A ballerina birthday cake that led to tears. That time a very handsome therapist tried to ward the boys away from homosexuality, only to be revealed later that evening as a huge queen himself. The awful-yet-award-winning poetry recited by Roland’s mom’s new girlfriend. The defining moments of their tandem childhoods fascinate all the more with the knowledge that the two will eventually break apart.

Kearney unspools a mesmerizing yarn, and his book plays productively against reader expectations from start to finish. Where his portrait of a less enlightened, more impoverished world of Winnipeg in the 60s and 70s might have been handled with irony or at least a tone of contemporary smirk, Kearney shows the social and class problems of the past as contiguous with ours today. Where the juicy affairs, sustained pining, and persistent foibles of characters over the course of several decades could veer towards insubstantial confection, Kearney provides a cast of grounded, complex characters who retain verisimilitude even at their most rash. This resistance of his plot and characters to expected tropes and hackneyed types gives An Evening with Birdy O’Day a rare level of verve and vibrancy.

Kearney manages Birdy’s and Roland’s relationship, and later their mutual silence, with a remarkable humanity. While both are culpable, and angry, and lonely, Kearney portrays two figures trying and often failing to live in ways that harm neither themselves nor their loved ones. This comes through most clearly on the titular evening, when the two finally reunite after so many years. In a play for connection, Birdy proposes a threesome with Roland and his boyfriend. When Birdy is gently rejected, Kearney teases out the earnestness from behind the camp:

“Dude, that’s not what you need. That’s the last thing you need.”

“You’re right. Force of habit. Whenever I want to die, I suck cock. I’m sorry.”

The landscape of gender and sexuality through which Birdy, Roland, and their mother Margaret move is as confidently rendered as the characters themselves. Remarkably, this pair whom we meet as children in the 1960s are aware of, and not particularly shy about, their own queer sexualities. Far from rose tinted, Kearney’s view of the past is rendered in myriad greys, and the boys’ atypical childhood seems all the more plausible for not following the well-worn narrative trajectory from closeted oppression towards a liberatory coming out. It’s refreshing to read about gay kids whose central problem is not their gayness.

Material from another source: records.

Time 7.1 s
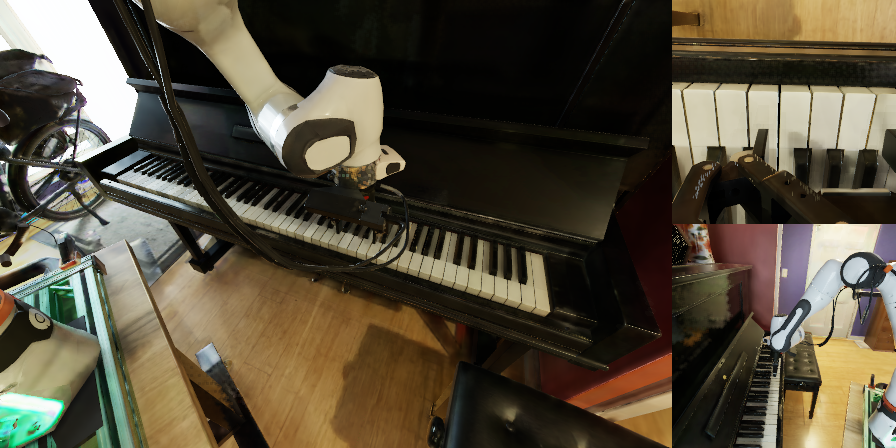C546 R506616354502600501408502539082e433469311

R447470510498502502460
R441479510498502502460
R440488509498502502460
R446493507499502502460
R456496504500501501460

The greatest strength of Birdy O’Day is the way that Kearney shows us humans coming together in spite of difference, and in spite of past grievances. This book will ring true for anyone who has been treated poorly by family or lovers, but it will ring equally true to those of us who have also treated others poorly. This is a book that is frank and gritty, showing people behaving badly to each other, sometimes for decades. But it is also a gentle, deeply optimistic work, pointing towards constant possibilities for understanding and reconciliation.

 

Andrew Woodrow-Butcher is an editor, critic, and consultant specializing in comics in schools and libraries. His work for the Toronto Comic Arts Festival spanned a decade and focused on programming for kids, educators, and librarians, and on building international comics partnerships. Andrew managed collection development services for The Beguiling Books & Art, where he also built their spin-off shop Little Island Comics, at the time the world’s only comic book shop just for kids. Andrew has written reviews and features about all kinds of books, for venues like Xtra!, Broken Pencil, Quill & Quire, CBC Kids, and Publishers Weekly. Currently based in Taipei, he consults for Kodansha USA, and is an editor at MSX: Mangasplaining Extra.